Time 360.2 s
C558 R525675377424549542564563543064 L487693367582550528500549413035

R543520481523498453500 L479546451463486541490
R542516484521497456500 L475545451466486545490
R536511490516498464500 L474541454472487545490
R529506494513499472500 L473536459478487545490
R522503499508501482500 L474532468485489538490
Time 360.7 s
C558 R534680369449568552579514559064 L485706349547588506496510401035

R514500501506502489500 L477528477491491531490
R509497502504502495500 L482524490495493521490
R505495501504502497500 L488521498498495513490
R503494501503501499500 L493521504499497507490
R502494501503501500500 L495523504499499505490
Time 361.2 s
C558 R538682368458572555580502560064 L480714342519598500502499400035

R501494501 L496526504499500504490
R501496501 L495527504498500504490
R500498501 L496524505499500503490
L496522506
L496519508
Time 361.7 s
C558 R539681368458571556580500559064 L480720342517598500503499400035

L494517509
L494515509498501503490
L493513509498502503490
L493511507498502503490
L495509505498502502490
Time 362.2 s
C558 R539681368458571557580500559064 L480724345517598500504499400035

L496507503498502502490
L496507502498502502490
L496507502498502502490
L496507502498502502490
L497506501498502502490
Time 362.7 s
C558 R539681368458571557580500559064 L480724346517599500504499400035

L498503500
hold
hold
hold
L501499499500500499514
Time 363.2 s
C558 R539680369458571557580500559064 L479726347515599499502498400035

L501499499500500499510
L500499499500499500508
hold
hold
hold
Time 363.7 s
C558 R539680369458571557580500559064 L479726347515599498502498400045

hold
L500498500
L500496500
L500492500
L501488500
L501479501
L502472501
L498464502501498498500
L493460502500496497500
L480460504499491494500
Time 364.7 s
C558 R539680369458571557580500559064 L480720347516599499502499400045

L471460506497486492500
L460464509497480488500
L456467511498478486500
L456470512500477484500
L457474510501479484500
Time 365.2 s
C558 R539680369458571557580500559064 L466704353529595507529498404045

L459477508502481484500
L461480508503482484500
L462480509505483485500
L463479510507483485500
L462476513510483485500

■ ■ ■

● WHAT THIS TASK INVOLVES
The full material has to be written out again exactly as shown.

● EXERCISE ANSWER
Time 360.2 s
C558 R525675377424549542564563543064 L487693367582550528500549413035

R543520481523498453500 L479546451463486541490
R542516484521497456500 L475545451466486545490
R536511490516498464500 L474541454472487545490
R529506494513499472500 L473536459478487545490
R522503499508501482500 L474532468485489538490
Time 360.7 s
C558 R534680369449568552579514559064 L485706349547588506496510401035

R514500501506502489500 L477528477491491531490
R509497502504502495500 L482524490495493521490
R505495501504502497500 L488521498498495513490
R503494501503501499500 L493521504499497507490
R502494501503501500500 L495523504499499505490
Time 361.2 s
C558 R538682368458572555580502560064 L480714342519598500502499400035

R501494501 L496526504499500504490
R501496501 L495527504498500504490
R500498501 L496524505499500503490
L496522506
L496519508
Time 361.7 s
C558 R539681368458571556580500559064 L480720342517598500503499400035

L494517509
L494515509498501503490
L493513509498502503490
L493511507498502503490
L495509505498502502490
Time 362.2 s
C558 R539681368458571557580500559064 L480724345517598500504499400035

L496507503498502502490
L496507502498502502490
L496507502498502502490
L496507502498502502490
L497506501498502502490
Time 362.7 s
C558 R539681368458571557580500559064 L480724346517599500504499400035

L498503500
hold
hold
hold
L501499499500500499514
Time 363.2 s
C558 R539680369458571557580500559064 L479726347515599499502498400035

L501499499500500499510
L500499499500499500508
hold
hold
hold
Time 363.7 s
C558 R539680369458571557580500559064 L479726347515599498502498400045

hold
L500498500
L500496500
L500492500
L501488500
L501479501
L502472501
L498464502501498498500
L493460502500496497500
L480460504499491494500
Time 364.7 s
C558 R539680369458571557580500559064 L480720347516599499502499400045

L471460506497486492500
L460464509497480488500
L456467511498478486500
L456470512500477484500
L457474510501479484500
Time 365.2 s
C558 R539680369458571557580500559064 L466704353529595507529498404045

L459477508502481484500
L461480508503482484500
L462480509505483485500
L463479510507483485500
L462476513510483485500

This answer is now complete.